Complètement subjugué par l’aspect technique, le père Sikans. Je le laisse digérer le tout. Ça représente un sacré progrès pour la technologie vahussie qui butait dans ce domaine, mais ce n’est pas tellement anormal. En fait ils ont les moyens de le réaliser, il leur manquait seulement l’idée. Et dans le domaine de la vapeur ils sont davantage en avance que la Terre à la même époque, si je me souviens bien de mes cours d’Histoire !
— Et pour faire bonne mesure, monsieur, je vais vous donner tout de suite de quoi faire fortune, je veux dire multiplier votre fortune. Regarder bien ce dessin, j’appelle cela une hélice. Placée à l’arrière d’un navire à vapeur, elle procure une vitesse très supérieure et une puissance incomparable… Et en l’agrandissant… comme ceci, vous pourrez faire voler un véhicule dans l’air.
Ma main griffonne rapidement sur un papier que j’ai pris sur une table.
— Mais tout ceci est votre œuvre, il finit par dire d’une voix un peu rauque. Pourquoi me le donner ainsi ?

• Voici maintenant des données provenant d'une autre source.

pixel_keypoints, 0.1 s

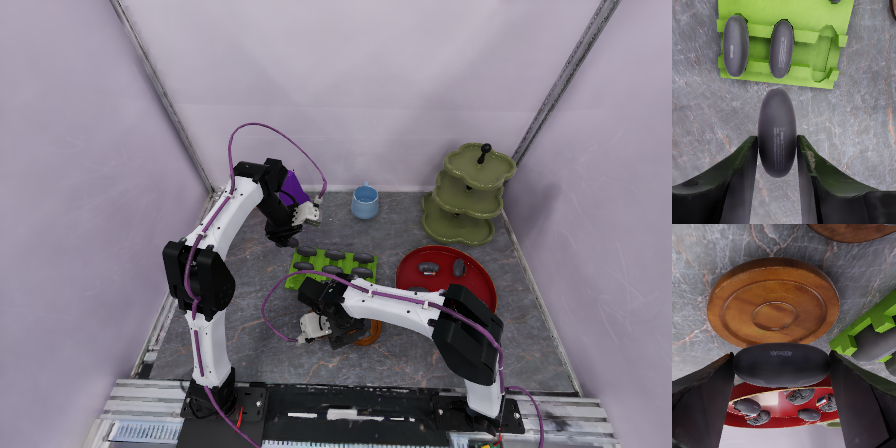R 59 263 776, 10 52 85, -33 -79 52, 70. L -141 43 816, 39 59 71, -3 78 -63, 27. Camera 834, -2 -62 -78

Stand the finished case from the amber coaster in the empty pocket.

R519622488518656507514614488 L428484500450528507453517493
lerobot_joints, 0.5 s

— Nous y avons tous réfléchi, mes amis et moi. Ensuite nous ne voulons pas de célébrité, cela nous est indifférent, comprenez-vous ? Etes-vous convaincu maintenant que je ne mentais pas tout à l’heure ? Et que si je vous demande votre confiance, j’y ai droit ?
Il secoue la tête, encore assommé par ce qui vient de se passer. C’est vrai que le pauvre diable doit avoir l’impression de rêver, je me mets à sa place. Je le laisse réfléchir, les yeux rivés à mon petit dessin.
Il est encore dans la même position quand Tava et Giuse entrent. Et là, d’un seul coup, je comprends pourquoi ce type est un grand patron d’industrie dans ce pays. Il se redresse, son regard devient plus clair et il s’adresse à sa fille, abordant un sujet complètement différent. Pouvoir passer ainsi d’une chose à l’autre, à cette vitesse, indique un pouvoir de concentration exceptionnel. Surtout après ce qu’il vient d’apprendre.
— Tava, j’ai réfléchi à tes aventures invraisemblables. Tu ne peux pas rester ici…
— Tu veux que je m’en aille ?
— Allons, laisse-moi terminer… Non, je connais notre police, et l’armée. Quand leurs spécialistes flairent une piste, ils ne la lâchent plus. Tôt ou tard ils viendront ici, et feront un rapprochement entre ton retour et leur gibier. Vous avez fui en direction du nord-ouest et c’est ici la ville la plus importante. Ils ont des portraits de vous… Fais toi-même le raisonnement.
Il a raison. Il faut qu’on se taille. Mais je ne veux pas continuer encore longtemps à être manipulé par les événements. Depuis qu’on a été descendus, on pare au plus pressé.
— Tu as raison, bien sûr, fait Tava d’une voix lasse. J’espérais seulement pouvoir me reposer…
Son père avance et lui caresse doucement le visage.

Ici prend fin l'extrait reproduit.